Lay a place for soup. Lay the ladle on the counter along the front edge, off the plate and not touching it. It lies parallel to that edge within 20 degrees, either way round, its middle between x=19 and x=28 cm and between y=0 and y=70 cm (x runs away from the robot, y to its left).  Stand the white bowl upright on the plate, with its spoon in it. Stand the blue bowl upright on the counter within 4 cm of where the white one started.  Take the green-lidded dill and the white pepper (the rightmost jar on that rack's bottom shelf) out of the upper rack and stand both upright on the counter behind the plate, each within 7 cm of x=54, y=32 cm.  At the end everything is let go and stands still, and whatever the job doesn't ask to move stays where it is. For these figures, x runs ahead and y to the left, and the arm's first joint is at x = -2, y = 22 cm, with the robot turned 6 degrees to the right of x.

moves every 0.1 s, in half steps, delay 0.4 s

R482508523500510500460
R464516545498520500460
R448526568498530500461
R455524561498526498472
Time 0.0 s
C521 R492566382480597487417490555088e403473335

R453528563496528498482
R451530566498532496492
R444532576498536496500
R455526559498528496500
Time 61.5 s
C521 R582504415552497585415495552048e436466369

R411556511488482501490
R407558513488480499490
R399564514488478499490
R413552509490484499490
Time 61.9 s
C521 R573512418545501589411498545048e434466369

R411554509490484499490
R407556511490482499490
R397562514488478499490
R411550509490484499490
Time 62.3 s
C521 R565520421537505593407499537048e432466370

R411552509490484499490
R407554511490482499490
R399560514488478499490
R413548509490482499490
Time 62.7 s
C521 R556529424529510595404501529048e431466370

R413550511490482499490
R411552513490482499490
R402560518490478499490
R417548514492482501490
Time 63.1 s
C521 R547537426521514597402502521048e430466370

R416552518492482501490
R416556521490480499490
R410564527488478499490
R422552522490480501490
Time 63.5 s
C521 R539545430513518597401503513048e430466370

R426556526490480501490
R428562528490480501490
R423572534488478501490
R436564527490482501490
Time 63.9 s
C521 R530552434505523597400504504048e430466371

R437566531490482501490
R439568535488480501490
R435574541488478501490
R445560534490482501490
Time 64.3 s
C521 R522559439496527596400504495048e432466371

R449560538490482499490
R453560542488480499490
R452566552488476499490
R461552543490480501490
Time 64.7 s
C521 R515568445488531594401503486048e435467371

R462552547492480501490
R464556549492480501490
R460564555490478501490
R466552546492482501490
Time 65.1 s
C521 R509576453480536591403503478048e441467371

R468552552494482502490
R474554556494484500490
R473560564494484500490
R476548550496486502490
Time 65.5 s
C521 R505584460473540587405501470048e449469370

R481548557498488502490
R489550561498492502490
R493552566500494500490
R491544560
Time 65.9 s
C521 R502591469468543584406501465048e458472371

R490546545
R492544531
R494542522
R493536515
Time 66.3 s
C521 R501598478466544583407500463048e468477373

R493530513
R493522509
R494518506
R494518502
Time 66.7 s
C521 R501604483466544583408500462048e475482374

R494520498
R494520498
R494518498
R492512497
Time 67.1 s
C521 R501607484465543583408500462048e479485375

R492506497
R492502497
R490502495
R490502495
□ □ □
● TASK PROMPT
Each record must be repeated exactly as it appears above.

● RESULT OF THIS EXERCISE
Lay a place for soup. Lay the ladle on the counter along the front edge, off the plate and not touching it. It lies parallel to that edge within 20 degrees, either way round, its middle between x=19 and x=28 cm and between y=0 and y=70 cm (x runs away from the robot, y to its left).  Stand the white bowl upright on the plate, with its spoon in it. Stand the blue bowl upright on the counter within 4 cm of where the white one started.  Take the green-lidded dill and the white pepper (the rightmost jar on that rack's bottom shelf) out of the upper rack and stand both upright on the counter behind the plate, each within 7 cm of x=54, y=32 cm.  At the end everything is let go and stands still, and whatever the job doesn't ask to move stays where it is. For these figures, x runs ahead and y to the left, and the arm's first joint is at x = -2, y = 22 cm, with the robot turned 6 degrees to the right of x.

moves every 0.1 s, in half steps, delay 0.4 s

R482508523500510500460
R464516545498520500460
R448526568498530500461
R455524561498526498472
Time 0.0 s
C521 R492566382480597487417490555088e403473335

R453528563496528498482
R451530566498532496492
R444532576498536496500
R455526559498528496500
Time 61.5 s
C521 R582504415552497585415495552048e436466369

R411556511488482501490
R407558513488480499490
R399564514488478499490
R413552509490484499490
Time 61.9 s
C521 R573512418545501589411498545048e434466369

R411554509490484499490
R407556511490482499490
R397562514488478499490
R411550509490484499490
Time 62.3 s
C521 R565520421537505593407499537048e432466370

R411552509490484499490
R407554511490482499490
R399560514488478499490
R413548509490482499490
Time 62.7 s
C521 R556529424529510595404501529048e431466370

R413550511490482499490
R411552513490482499490
R402560518490478499490
R417548514492482501490
Time 63.1 s
C521 R547537426521514597402502521048e430466370

R416552518492482501490
R416556521490480499490
R410564527488478499490
R422552522490480501490
Time 63.5 s
C521 R539545430513518597401503513048e430466370

R426556526490480501490
R428562528490480501490
R423572534488478501490
R436564527490482501490
Time 63.9 s
C521 R530552434505523597400504504048e430466371

R437566531490482501490
R439568535488480501490
R435574541488478501490
R445560534490482501490
Time 64.3 s
C521 R522559439496527596400504495048e432466371

R449560538490482499490
R453560542488480499490
R452566552488476499490
R461552543490480501490
Time 64.7 s
C521 R515568445488531594401503486048e435467371

R462552547492480501490
R464556549492480501490
R460564555490478501490
R466552546492482501490
Time 65.1 s
C521 R509576453480536591403503478048e441467371

R468552552494482502490
R474554556494484500490
R473560564494484500490
R476548550496486502490
Time 65.5 s
C521 R505584460473540587405501470048e449469370

R481548557498488502490
R489550561498492502490
R493552566500494500490
R491544560
Time 65.9 s
C521 R502591469468543584406501465048e458472371

R490546545
R492544531
R494542522
R493536515
Time 66.3 s
C521 R501598478466544583407500463048e468477373

R493530513
R493522509
R494518506
R494518502
Time 66.7 s
C521 R501604483466544583408500462048e475482374

R494520498
R494520498
R494518498
R492512497
Time 67.1 s
C521 R501607484465543583408500462048e479485375

R492506497
R492502497
R490502495
R490502495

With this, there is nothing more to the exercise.